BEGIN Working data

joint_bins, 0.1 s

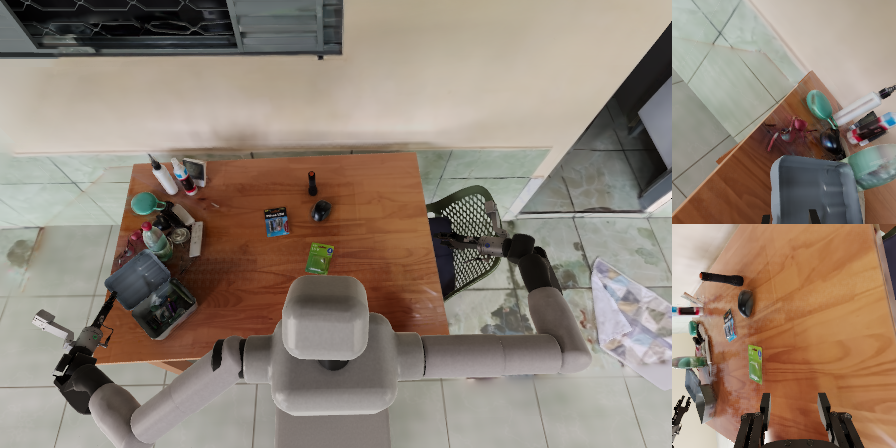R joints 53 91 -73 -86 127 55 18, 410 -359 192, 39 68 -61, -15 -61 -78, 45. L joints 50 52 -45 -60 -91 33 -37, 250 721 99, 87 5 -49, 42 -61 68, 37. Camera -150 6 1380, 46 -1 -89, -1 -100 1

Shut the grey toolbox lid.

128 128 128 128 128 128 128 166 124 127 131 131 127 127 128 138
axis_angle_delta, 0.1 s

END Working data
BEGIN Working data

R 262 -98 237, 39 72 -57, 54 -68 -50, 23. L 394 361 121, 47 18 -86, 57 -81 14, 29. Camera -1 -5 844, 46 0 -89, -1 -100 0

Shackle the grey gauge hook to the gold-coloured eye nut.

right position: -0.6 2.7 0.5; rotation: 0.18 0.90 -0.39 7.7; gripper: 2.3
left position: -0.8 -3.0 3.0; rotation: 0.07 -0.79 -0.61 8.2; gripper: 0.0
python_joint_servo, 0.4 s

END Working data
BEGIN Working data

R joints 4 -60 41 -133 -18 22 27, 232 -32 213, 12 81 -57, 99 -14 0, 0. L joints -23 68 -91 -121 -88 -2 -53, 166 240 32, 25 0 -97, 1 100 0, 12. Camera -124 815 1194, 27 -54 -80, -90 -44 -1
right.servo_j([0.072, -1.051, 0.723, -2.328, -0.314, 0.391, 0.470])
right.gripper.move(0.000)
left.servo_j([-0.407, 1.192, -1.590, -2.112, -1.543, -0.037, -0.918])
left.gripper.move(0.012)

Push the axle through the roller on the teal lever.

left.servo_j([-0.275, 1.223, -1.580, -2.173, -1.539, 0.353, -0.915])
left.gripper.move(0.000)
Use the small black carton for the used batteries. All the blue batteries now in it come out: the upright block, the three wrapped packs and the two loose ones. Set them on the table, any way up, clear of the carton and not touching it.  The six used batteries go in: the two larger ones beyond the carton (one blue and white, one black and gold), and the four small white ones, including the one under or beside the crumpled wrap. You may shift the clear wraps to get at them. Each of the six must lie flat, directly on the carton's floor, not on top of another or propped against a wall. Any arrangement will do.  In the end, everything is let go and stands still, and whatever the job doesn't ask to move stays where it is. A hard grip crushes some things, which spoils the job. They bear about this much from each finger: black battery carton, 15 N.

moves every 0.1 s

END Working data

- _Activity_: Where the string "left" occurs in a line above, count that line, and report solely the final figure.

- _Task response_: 5